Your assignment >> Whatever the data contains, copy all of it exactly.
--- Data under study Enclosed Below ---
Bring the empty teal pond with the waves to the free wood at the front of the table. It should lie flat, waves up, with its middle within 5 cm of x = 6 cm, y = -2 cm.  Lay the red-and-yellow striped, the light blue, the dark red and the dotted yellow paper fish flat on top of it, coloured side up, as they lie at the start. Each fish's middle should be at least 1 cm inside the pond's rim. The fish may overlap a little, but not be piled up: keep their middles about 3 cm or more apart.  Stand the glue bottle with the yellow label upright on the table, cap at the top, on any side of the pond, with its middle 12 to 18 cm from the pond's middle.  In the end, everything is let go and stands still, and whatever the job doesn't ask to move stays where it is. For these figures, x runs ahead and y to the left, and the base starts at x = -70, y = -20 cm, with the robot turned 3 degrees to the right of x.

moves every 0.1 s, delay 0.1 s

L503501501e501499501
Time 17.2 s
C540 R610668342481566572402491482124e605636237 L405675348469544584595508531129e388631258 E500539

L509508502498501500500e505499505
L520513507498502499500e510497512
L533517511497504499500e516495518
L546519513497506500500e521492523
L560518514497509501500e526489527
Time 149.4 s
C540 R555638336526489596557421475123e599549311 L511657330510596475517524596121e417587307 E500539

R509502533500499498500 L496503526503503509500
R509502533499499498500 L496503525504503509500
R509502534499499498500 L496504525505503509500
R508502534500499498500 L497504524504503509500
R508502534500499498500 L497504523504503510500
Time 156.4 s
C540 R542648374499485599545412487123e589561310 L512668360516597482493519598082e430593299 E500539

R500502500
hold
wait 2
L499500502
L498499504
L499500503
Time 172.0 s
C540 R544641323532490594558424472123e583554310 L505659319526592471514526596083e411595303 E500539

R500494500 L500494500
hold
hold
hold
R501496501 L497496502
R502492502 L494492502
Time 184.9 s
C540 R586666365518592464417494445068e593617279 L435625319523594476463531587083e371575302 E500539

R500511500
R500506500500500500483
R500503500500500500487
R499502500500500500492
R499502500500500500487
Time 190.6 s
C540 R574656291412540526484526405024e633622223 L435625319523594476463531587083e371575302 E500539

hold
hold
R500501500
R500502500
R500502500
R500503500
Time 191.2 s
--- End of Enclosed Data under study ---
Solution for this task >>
Bring the empty teal pond with the waves to the free wood at the front of the table. It should lie flat, waves up, with its middle within 5 cm of x = 6 cm, y = -2 cm.  Lay the red-and-yellow striped, the light blue, the dark red and the dotted yellow paper fish flat on top of it, coloured side up, as they lie at the start. Each fish's middle should be at least 1 cm inside the pond's rim. The fish may overlap a little, but not be piled up: keep their middles about 3 cm or more apart.  Stand the glue bottle with the yellow label upright on the table, cap at the top, on any side of the pond, with its middle 12 to 18 cm from the pond's middle.  In the end, everything is let go and stands still, and whatever the job doesn't ask to move stays where it is. For these figures, x runs ahead and y to the left, and the base starts at x = -70, y = -20 cm, with the robot turned 3 degrees to the right of x.

moves every 0.1 s, delay 0.1 s

L503501501e501499501
Time 17.2 s
C540 R610668342481566572402491482124e605636237 L405675348469544584595508531129e388631258 E500539

L509508502498501500500e505499505
L520513507498502499500e510497512
L533517511497504499500e516495518
L546519513497506500500e521492523
L560518514497509501500e526489527
Time 149.4 s
C540 R555638336526489596557421475123e599549311 L511657330510596475517524596121e417587307 E500539

R509502533500499498500 L496503526503503509500
R509502533499499498500 L496503525504503509500
R509502534499499498500 L496504525505503509500
R508502534500499498500 L497504524504503509500
R508502534500499498500 L497504523504503510500
Time 156.4 s
C540 R542648374499485599545412487123e589561310 L512668360516597482493519598082e430593299 E500539

R500502500
hold
wait 2
L499500502
L498499504
L499500503
Time 172.0 s
C540 R544641323532490594558424472123e583554310 L505659319526592471514526596083e411595303 E500539

R500494500 L500494500
hold
hold
hold
R501496501 L497496502
R502492502 L494492502
Time 184.9 s
C540 R586666365518592464417494445068e593617279 L435625319523594476463531587083e371575302 E500539

R500511500
R500506500500500500483
R500503500500500500487
R499502500500500500492
R499502500500500500487
Time 190.6 s
C540 R574656291412540526484526405024e633622223 L435625319523594476463531587083e371575302 E500539

hold
hold
R500501500
R500502500
R500502500
R500503500
Time 191.2 s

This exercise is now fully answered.